A mechanism for the pronounced ortho-orientation nitration of phenols is postulated as Scheme 2. A hydrogen bond can be formed between phenolic compounds and MN. The hydrogen cation provided by p-toluenesulfonic acid attacked the hydroxyl group of nitric acid leading to the formation of nitronium cation. The nitronium cation will attack the ortho-position of hydroxyl group of phenol much easier from steric factor, resulting in the formation of the corresponding ortho-nitrophenols.

Scheme 2

3. Conclusion

MN can serve as a high ortho-orientation nitrating agent for phenolic compounds bearing electron donating groups with p-toluenesulfonic acid as catalyst. The reagent in this reaction is a comparatively clean, safe, and facile to operate.

4. Experimental

All the chemicals were obtained from China Chemical Reagent Company.
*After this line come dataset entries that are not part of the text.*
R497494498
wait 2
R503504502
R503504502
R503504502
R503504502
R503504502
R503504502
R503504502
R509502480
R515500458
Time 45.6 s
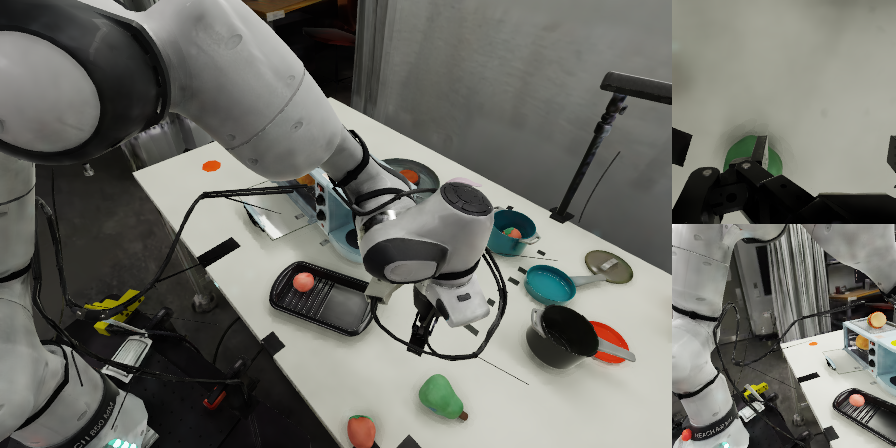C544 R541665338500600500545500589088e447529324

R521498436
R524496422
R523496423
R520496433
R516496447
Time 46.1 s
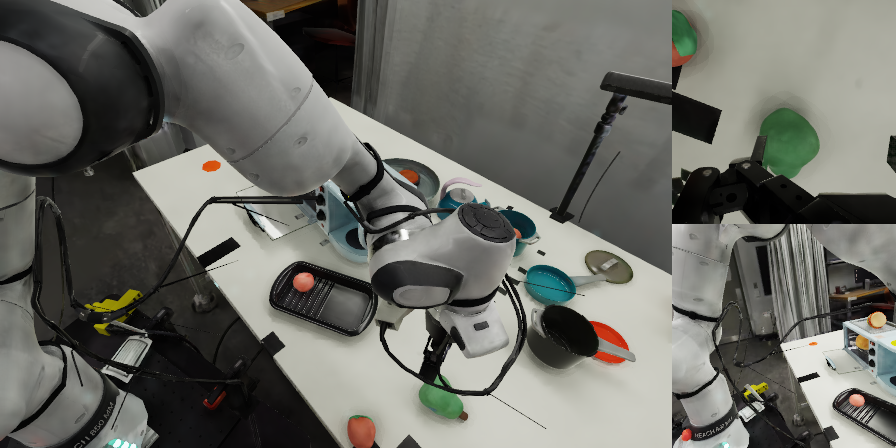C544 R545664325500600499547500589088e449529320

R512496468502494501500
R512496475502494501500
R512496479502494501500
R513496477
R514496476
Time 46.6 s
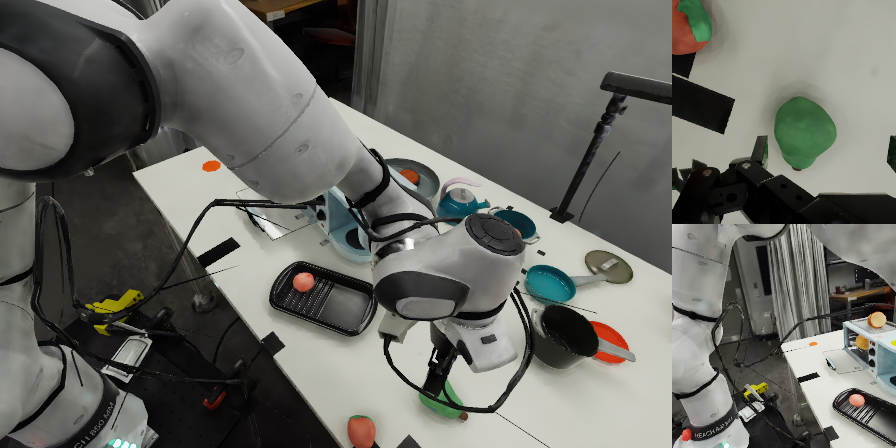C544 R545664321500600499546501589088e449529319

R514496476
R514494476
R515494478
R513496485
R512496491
All products are known compounds and were characterized by m.p., IR, 1H NMR, and GC/MS. Melting points were determined on an RY-2 melting apparatus and are uncorrected. 1H NMR data were acquired on a Bruker AV 400 MHz CDCl3, or DMSO-d6 was used as solvent using TMS as an internal standard. IR spectra were recorded on an Avatar 330 infrared spectrophotometer (KBr pellet); only the most significant absorption bands are reported (ν max, cm−1). MS is performed on a Saturn 2000 mass spectrometer. Thin-layer chromatography (TLC) was performed on silica gel F254 plates using a 254 nm UV lamp (model UVG-54) or/and iodine vapor to monitor the progress of reactions.

4.1. Preparation of MN

In a round-bottomed flask (250 mL) equipped with a mechanic stirrer, a suspension of melamine (3.1 g, 25 mmol) and 10 mL HNO3 (20%, 32 mmol) was stirred at 20°C for 2 h. Then the reaction mixture was transferred to a crystallizing dish for slow evaporation of water under a mild air flow. After 3 days, MN as a white solid was obtained.
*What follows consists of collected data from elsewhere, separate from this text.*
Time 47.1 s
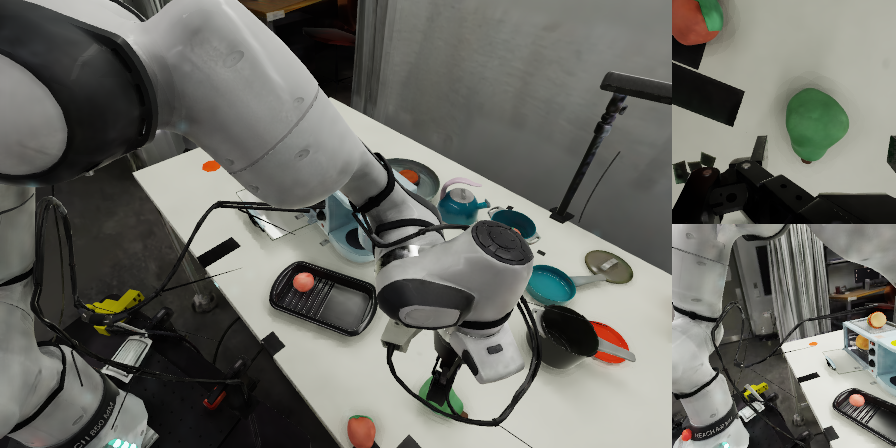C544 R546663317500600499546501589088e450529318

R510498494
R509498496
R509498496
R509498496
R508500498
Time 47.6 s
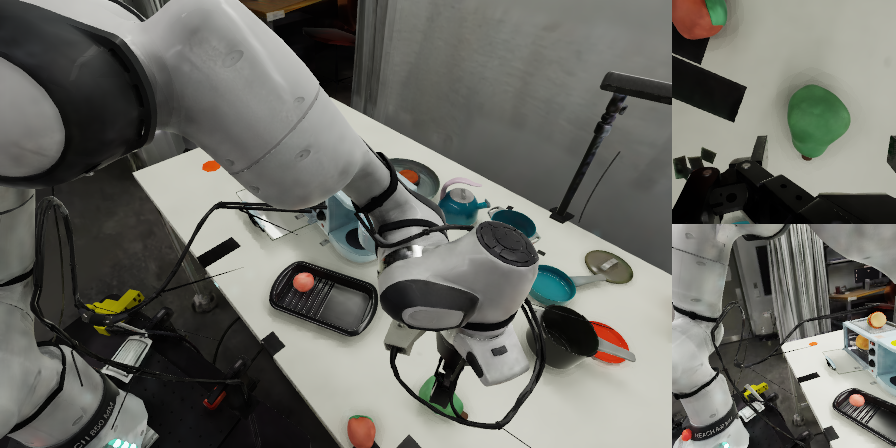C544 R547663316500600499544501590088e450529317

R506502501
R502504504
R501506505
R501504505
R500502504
4.2. General Procedure for the Nitration of Phenols

In a typical nitration procedure, to a stirring mixture of acetone (15 mL) and phenol (0.56 g, 6 mmol) at room temperature, MN (1.3 g, 7 mmol) and the catalytic amount of p-toluenesulfonic acid (0.06 g, 0.4 mmol) were added. The mixture was stirred at room temperature for appropriate time. The progress of the reaction was monitored by TLC. At the end of the reaction, the mixture was filtered. Then, acetone was removed by evaporation to afford the crude product, which was chromatographed over silica gel to give the pure compound in high yield using hexane : ethyl acetate as eluents.

Similarly other phenolic compounds were nitrated under the similar conditions and their reaction times and yields are presented in Table 2. The compounds were confirmed by 1H NMR, MS, and IR spectrum.


The authors thank the National Natural Science Foundation of China (Grant no. 20702016).